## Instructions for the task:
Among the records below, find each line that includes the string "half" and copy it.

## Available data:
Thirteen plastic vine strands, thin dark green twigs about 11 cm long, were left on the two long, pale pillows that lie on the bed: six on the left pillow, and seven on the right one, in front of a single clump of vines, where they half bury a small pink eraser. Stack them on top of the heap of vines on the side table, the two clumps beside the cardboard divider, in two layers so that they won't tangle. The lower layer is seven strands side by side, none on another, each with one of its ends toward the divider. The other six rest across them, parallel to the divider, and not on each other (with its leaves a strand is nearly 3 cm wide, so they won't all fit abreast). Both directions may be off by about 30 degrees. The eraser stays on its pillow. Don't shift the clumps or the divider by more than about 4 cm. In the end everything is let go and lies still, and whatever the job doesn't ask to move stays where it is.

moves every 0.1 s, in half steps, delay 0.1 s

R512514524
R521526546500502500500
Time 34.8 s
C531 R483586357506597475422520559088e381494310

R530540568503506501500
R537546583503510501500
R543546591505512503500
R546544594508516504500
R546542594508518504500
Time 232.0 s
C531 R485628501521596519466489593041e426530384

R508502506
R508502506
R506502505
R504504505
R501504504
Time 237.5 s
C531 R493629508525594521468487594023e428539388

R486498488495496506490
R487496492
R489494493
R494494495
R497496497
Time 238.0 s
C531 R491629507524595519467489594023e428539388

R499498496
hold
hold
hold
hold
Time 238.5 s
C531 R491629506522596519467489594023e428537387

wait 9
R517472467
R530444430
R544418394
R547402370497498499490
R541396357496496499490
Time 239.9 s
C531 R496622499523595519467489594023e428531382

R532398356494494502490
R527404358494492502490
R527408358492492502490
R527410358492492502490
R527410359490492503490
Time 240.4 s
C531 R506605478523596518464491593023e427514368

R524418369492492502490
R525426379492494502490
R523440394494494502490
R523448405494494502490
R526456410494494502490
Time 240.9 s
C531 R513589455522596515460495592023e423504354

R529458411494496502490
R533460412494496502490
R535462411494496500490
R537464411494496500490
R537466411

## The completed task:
Thirteen plastic vine strands, thin dark green twigs about 11 cm long, were left on the two long, pale pillows that lie on the bed: six on the left pillow, and seven on the right one, in front of a single clump of vines, where they half bury a small pink eraser. Stack them on top of the heap of vines on the side table, the two clumps beside the cardboard divider, in two layers so that they won't tangle. The lower layer is seven strands side by side, none on another, each with one of its ends toward the divider. The other six rest across them, parallel to the divider, and not on each other (with its leaves a strand is nearly 3 cm wide, so they won't all fit abreast). Both directions may be off by about 30 degrees. The eraser stays on its pillow. Don't shift the clumps or the divider by more than about 4 cm. In the end everything is let go and lies still, and whatever the job doesn't ask to move stays where it is.
moves every 0.1 s, in half steps, delay 0.1 s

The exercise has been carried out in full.